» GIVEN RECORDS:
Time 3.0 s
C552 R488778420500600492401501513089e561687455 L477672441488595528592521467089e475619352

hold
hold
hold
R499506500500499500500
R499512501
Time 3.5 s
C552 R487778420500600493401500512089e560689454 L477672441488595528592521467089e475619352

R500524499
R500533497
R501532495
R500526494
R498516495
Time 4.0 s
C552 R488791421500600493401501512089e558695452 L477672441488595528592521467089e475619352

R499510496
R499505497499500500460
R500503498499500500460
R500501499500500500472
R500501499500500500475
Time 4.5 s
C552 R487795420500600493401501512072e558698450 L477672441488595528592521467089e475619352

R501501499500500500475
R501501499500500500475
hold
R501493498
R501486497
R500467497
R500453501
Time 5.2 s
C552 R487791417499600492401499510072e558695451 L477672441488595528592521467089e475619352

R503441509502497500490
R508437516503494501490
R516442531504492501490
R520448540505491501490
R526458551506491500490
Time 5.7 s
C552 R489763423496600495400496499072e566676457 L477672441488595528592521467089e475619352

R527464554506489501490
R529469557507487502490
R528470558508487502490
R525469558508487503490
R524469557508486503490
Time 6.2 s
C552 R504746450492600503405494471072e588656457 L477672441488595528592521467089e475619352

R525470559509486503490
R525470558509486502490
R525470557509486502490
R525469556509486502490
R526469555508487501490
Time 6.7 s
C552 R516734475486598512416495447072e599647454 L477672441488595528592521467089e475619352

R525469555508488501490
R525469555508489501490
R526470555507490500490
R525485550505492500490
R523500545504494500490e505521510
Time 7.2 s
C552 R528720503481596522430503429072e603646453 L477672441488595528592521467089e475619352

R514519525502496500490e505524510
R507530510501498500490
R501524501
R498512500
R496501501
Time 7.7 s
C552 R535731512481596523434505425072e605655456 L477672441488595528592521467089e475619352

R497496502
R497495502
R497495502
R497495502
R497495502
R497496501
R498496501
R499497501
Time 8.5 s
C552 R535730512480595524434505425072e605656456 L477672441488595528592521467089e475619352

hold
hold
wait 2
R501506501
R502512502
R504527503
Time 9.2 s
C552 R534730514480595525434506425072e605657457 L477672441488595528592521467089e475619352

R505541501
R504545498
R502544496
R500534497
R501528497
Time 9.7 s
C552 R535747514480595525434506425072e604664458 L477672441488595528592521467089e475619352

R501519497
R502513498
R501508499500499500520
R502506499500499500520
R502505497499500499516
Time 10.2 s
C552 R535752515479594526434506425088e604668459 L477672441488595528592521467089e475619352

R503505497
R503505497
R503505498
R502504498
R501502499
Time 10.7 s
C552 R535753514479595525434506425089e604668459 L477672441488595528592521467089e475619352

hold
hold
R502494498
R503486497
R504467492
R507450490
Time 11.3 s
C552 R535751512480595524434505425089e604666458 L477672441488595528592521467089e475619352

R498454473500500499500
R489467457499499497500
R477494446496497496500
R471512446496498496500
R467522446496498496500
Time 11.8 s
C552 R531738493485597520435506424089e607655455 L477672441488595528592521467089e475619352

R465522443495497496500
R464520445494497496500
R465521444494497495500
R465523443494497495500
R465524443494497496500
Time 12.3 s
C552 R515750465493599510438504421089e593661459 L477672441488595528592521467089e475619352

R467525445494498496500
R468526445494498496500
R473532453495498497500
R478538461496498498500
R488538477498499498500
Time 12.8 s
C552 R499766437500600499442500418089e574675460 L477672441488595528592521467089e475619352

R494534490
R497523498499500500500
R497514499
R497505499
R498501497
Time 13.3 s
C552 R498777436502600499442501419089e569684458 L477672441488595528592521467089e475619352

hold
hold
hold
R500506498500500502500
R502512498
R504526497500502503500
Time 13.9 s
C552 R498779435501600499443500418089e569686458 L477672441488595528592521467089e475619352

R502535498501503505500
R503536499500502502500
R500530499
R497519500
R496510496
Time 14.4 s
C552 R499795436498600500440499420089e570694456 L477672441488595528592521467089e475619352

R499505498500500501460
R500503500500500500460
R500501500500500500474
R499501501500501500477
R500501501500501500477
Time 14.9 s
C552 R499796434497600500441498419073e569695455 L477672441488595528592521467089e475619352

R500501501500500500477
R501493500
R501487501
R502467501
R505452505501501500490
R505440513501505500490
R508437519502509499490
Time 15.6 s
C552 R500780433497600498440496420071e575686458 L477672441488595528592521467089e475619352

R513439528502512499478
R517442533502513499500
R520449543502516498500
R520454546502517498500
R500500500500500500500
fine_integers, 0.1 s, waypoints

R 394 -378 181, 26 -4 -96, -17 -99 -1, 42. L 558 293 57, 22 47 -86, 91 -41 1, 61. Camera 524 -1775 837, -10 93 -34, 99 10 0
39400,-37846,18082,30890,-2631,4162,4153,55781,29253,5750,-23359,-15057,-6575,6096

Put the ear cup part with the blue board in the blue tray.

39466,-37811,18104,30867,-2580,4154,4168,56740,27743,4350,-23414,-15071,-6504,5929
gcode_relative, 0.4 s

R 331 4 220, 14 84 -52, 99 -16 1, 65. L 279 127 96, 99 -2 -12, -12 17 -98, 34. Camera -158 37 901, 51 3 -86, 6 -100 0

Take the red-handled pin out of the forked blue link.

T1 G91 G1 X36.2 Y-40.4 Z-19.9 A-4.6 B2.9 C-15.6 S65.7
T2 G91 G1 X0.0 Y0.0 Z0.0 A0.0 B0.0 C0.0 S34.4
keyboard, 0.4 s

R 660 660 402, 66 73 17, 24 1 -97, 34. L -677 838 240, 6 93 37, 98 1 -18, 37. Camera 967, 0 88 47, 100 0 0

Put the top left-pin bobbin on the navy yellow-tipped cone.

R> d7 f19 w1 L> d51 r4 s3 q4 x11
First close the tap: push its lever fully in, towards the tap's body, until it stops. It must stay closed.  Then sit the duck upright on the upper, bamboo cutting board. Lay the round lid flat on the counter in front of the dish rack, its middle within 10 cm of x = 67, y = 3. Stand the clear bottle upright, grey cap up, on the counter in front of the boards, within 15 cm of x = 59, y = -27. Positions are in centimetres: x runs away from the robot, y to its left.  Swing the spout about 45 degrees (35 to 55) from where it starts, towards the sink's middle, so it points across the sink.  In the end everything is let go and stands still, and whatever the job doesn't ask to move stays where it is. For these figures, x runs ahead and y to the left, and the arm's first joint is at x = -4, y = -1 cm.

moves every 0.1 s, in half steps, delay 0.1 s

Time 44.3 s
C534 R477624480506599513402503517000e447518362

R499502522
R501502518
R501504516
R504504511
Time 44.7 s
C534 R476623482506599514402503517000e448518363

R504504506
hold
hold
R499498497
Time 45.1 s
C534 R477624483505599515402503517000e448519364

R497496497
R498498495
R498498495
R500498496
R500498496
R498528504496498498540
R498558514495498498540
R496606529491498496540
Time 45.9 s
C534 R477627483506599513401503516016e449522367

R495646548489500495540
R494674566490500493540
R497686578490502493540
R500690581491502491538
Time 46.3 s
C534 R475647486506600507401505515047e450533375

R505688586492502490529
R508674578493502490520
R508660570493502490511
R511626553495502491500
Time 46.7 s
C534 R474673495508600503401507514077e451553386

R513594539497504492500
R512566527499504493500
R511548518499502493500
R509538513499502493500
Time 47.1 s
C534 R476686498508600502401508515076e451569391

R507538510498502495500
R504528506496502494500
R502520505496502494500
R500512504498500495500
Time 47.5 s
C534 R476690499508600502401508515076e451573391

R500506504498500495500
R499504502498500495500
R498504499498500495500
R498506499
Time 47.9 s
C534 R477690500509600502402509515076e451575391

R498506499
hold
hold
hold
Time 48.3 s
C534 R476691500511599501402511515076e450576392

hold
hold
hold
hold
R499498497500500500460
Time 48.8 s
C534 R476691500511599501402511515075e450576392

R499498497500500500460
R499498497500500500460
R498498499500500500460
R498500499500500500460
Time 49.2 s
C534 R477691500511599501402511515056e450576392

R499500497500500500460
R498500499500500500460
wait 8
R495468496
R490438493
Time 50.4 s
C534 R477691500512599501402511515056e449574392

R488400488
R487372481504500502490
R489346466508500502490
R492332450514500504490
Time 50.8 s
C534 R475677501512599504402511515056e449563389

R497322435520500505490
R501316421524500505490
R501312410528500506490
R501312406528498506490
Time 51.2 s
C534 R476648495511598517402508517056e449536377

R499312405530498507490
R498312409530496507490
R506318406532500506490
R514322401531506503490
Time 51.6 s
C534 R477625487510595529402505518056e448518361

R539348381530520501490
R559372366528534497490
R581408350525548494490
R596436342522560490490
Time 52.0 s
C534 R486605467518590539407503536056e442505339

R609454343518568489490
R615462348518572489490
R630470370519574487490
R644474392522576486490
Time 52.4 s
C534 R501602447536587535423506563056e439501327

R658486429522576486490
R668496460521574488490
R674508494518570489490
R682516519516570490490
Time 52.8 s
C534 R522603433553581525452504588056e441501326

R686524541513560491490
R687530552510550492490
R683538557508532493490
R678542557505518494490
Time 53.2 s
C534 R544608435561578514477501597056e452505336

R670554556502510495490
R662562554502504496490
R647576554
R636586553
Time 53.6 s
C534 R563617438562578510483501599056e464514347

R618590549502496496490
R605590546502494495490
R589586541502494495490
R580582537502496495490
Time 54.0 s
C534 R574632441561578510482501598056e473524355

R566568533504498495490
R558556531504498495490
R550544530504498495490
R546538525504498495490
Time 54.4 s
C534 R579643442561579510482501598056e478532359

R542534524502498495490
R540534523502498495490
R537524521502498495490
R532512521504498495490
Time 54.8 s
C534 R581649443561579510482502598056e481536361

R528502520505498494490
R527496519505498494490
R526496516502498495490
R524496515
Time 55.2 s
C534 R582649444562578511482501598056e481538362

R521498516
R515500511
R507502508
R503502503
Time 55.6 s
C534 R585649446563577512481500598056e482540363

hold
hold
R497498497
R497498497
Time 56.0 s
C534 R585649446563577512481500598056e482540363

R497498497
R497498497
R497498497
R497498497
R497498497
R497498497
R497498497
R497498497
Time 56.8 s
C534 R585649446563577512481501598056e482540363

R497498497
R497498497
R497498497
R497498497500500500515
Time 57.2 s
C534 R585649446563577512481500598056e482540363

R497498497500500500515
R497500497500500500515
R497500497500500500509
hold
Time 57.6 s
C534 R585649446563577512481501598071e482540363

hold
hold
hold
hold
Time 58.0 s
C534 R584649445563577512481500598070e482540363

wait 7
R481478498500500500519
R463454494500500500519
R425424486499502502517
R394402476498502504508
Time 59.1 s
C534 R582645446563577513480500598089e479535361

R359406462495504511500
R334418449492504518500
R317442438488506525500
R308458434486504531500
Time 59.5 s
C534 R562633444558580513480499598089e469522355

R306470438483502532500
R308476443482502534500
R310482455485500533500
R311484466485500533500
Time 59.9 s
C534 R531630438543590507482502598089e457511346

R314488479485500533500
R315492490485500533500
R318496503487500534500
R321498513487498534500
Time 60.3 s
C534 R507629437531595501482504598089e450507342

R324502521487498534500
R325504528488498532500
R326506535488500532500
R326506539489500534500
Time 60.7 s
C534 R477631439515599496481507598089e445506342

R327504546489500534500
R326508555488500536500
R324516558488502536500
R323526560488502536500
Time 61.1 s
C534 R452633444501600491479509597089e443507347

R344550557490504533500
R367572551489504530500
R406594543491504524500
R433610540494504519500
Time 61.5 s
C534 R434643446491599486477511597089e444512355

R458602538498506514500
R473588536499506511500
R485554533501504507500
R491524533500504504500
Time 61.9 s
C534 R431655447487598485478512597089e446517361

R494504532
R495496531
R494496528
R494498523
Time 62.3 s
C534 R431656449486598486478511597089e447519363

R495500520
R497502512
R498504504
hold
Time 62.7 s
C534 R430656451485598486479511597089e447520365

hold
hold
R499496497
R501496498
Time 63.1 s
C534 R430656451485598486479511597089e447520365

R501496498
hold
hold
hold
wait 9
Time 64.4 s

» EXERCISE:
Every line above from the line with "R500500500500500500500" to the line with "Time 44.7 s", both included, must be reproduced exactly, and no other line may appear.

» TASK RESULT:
R500500500500500500500
fine_integers, 0.1 s, waypoints

R 394 -378 181, 26 -4 -96, -17 -99 -1, 42. L 558 293 57, 22 47 -86, 91 -41 1, 61. Camera 524 -1775 837, -10 93 -34, 99 10 0
39400,-37846,18082,30890,-2631,4162,4153,55781,29253,5750,-23359,-15057,-6575,6096

Put the ear cup part with the blue board in the blue tray.

39466,-37811,18104,30867,-2580,4154,4168,56740,27743,4350,-23414,-15071,-6504,5929
gcode_relative, 0.4 s

R 331 4 220, 14 84 -52, 99 -16 1, 65. L 279 127 96, 99 -2 -12, -12 17 -98, 34. Camera -158 37 901, 51 3 -86, 6 -100 0

Take the red-handled pin out of the forked blue link.

T1 G91 G1 X36.2 Y-40.4 Z-19.9 A-4.6 B2.9 C-15.6 S65.7
T2 G91 G1 X0.0 Y0.0 Z0.0 A0.0 B0.0 C0.0 S34.4
keyboard, 0.4 s

R 660 660 402, 66 73 17, 24 1 -97, 34. L -677 838 240, 6 93 37, 98 1 -18, 37. Camera 967, 0 88 47, 100 0 0

Put the top left-pin bobbin on the navy yellow-tipped cone.

R> d7 f19 w1 L> d51 r4 s3 q4 x11
First close the tap: push its lever fully in, towards the tap's body, until it stops. It must stay closed.  Then sit the duck upright on the upper, bamboo cutting board. Lay the round lid flat on the counter in front of the dish rack, its middle within 10 cm of x = 67, y = 3. Stand the clear bottle upright, grey cap up, on the counter in front of the boards, within 15 cm of x = 59, y = -27. Positions are in centimetres: x runs away from the robot, y to its left.  Swing the spout about 45 degrees (35 to 55) from where it starts, towards the sink's middle, so it points across the sink.  In the end everything is let go and stands still, and whatever the job doesn't ask to move stays where it is. For these figures, x runs ahead and y to the left, and the arm's first joint is at x = -4, y = -1 cm.

moves every 0.1 s, in half steps, delay 0.1 s

Time 44.3 s
C534 R477624480506599513402503517000e447518362

R499502522
R501502518
R501504516
R504504511
Time 44.7 s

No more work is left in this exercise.